What is a company’s gearing ratio and what effect does it have on investors?

It is a measurement of financial leverages that demonstrates the degree of a firm’s operations are
being funded by equity or debt where a highly equity financed company are considered lowly
geared.

If a company is highly geared, and income declines, investors may get lower or no dividend as
company will prioritise paying off debt first.

Question Three

What are the differences between a CSF Offer Document and a small scale offering?

CSF Offer Document allow unlisted public companies, with both consolidated gross assets and
revenue each less than $25m, raise up to $5m in 12-month period from and subject to a $10k
investment limit in any 12-month period and also applies a cooling off period of 5 business days for
retail clients.

Small scale offers of less than 20 pax subscribing less than $2 million dollars’ worth of securities and
no disclosure is required.

Question Four

What is a debenture, who issues it , who holds it and how is it secured?

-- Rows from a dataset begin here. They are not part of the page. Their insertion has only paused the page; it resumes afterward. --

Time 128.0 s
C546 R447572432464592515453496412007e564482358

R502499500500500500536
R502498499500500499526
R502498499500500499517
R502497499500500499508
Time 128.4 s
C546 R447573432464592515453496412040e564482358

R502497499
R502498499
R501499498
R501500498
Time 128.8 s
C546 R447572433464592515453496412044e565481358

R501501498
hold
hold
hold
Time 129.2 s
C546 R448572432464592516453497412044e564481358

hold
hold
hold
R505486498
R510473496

Debenture is the right to enforce a company’s undertaking to repay a debt.

Borrowing company issues debenture based on their financial creditworthiness to the lending
investors and the lending investors hold the debentures.

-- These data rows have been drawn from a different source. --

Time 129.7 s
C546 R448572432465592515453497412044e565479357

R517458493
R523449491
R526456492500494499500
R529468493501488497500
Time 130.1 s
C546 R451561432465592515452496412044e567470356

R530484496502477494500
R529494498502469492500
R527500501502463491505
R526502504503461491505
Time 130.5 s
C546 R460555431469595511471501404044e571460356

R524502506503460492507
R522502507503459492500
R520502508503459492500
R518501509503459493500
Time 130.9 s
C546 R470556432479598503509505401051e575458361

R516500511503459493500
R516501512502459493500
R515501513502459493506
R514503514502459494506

It is usually secured by a security interest over company’s assets until the debt is repaid
Question Five

Slackbank lends Shady Corporation Limited (‘the company’) $30,000 secured by a charge over
various items of personal property owned by the company (‘the collateral’). Subsequently the
company grants another charge over the collateral in favour of Westbank. Both charges, each of
which was granted by the company signing a security agreement, were registered under the
Personal Property Securities Act 2009 (Cth) but Slackbank’s charge was not registered until after that
of Westbank, which was unaware of its existence at the time the charge in its favour was created.

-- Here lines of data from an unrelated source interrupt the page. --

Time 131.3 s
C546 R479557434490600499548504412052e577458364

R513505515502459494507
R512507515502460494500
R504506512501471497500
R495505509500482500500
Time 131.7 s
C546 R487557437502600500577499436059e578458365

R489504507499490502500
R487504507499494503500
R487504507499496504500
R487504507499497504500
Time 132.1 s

a) Advise Slackbank whether its charge will take priority over that of Westbank. Give reasons for
your answer.
Explain security interest
Explain the concept of attachment – occurs when the PP is identified and security agreement is
signed
Perfection i.e. when registration occurs - note the process in the textbook associated with the
registration of security interest
General rule applies: -
- registered charges takes priority over unregistered charges
- first registered charge prevailed over subsequent registered charge
- a postponed registered charge prevailed over subsequent registered charge provided with proof
- Amongst all unregistered charge, first create will prevail
Therefore, in this case, Westbank registered first which prevails over Slackbank under S280.
b) Would your answer be different if neither charge had in fact been registered?
Yes, if both are unregistered, the first created will prevail. Hence, in this case, Slackbank was first
charge created and thus, it prevails.